Despite these facts, there are no targeted therapies available for AKI beside treating the underlying cause.
Oxidative stress-driven tubular cell death and acute inflammation, characterized by leukocytic infiltration, are
major components of AKI pathogenesis. Heme oxygenase-1 (HO-1) degrades heme released from heme-
proteins from dying cells and is induced as a protective response to oxidative stress that occurs in AKI. We
previously demonstrated that the ability to induce HO-1 in myeloid cells is protective from damage,
inflammation, and fibrosis secondary to AKI in the acute phase.
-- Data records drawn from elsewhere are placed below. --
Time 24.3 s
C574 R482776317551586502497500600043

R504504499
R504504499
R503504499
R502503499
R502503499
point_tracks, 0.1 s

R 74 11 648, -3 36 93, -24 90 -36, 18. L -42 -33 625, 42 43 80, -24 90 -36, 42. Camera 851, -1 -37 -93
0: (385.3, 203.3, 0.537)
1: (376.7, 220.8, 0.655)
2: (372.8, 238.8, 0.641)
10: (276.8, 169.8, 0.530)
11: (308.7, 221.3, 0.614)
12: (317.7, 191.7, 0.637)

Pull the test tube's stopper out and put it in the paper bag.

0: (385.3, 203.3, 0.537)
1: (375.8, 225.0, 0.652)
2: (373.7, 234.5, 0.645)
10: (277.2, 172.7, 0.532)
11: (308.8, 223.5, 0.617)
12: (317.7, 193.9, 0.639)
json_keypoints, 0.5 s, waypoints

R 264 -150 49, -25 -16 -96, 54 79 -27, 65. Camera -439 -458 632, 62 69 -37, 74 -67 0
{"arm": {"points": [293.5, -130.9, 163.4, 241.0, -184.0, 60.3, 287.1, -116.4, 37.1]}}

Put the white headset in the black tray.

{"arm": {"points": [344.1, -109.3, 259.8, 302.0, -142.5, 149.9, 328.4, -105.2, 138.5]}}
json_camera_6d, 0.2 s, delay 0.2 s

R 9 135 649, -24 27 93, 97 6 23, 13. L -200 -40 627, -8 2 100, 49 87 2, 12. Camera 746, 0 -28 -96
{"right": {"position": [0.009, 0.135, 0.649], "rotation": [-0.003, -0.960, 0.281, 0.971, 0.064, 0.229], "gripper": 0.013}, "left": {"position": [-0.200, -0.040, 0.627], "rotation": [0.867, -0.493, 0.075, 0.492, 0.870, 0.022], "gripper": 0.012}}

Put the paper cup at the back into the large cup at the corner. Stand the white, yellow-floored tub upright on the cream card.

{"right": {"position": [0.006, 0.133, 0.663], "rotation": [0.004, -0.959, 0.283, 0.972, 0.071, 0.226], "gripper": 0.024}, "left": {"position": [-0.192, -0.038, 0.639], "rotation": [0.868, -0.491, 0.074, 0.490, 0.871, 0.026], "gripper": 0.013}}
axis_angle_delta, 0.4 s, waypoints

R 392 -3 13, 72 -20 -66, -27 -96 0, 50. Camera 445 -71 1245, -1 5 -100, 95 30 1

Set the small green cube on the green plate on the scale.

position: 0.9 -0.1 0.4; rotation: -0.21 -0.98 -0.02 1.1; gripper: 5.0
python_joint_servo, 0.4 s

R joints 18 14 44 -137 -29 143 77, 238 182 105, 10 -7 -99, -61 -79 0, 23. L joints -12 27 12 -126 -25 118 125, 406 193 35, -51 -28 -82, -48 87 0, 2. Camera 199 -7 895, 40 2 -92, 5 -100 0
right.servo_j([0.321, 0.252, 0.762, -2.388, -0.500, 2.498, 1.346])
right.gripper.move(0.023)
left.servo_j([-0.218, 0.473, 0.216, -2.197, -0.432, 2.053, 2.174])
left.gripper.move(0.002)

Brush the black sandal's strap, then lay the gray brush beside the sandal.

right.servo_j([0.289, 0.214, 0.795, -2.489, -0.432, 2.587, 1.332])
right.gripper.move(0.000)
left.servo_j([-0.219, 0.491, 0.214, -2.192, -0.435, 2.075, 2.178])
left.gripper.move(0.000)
While much is known about inflammation in
AKI, the specific immune-mediated mechanisms that drive progressive kidney damage after AKI are
unknown. MF mediate interstitial kidney fibrosis as well as immune complex deposition. The MF cellular
origin (embryonic vs blood monocyte-derived) is an important determinant of function. Therefore, there is a
crucial need to understand the origin and lineage relationships of kidney macrophages and their intersection
with HO-1 expression in the AKI to CKD transition. Our central hypothesis is that deficiency of myeloid cell
expression of HO-1 following AKI worsens early inflammatory tissue damage and delays injury resolution and
tissue repair. Our objective is to elucidate the mechanisms by which myeloid cell HO-1 regulates the AKI to
CKD transition. This is in line with the mission of the NIDDK, because it addresses important basic and
translational aspects of the highly prevalent and detrimental AKI to CKD transition. As a result of the proposed
studies, we expect to develop novel targets within the regulation of HO-1 expression or cell-based therapies for
intervention in the AKI to CKD transition.

## Key facts

- **NIH application ID:** 9948690
- **Project number:** 5F31DK115169-04
- **Recipient organization:** UNIVERSITY OF ALABAMA AT BIRMINGHAM
- **Principal Investigator:** Jeremie Matthew Peabody Lever
- **Activity code:** F31 (R01, R21, SBIR, etc.)
- **Funding institute:** NIH
- **Fiscal year:** 2020
- **Award amount:** $41,367
- **Award type:** 5
- **Project period:** 2017-08-01 → 2021-05-31

## Primary source

NIH RePORTER: https://reporter.nih.gov/project-details/9948690

## Citation

> US National Institutes of Health, RePORTER application 9948690, Myeloid Expression of Heme Oxygenase-1 in the AKI to CKD Transition (5F31DK115169-04). Retrieved via AI Analytics 2026-05-23 from https://api.ai-analytics.org/grant/nih/9948690. Licensed CC0.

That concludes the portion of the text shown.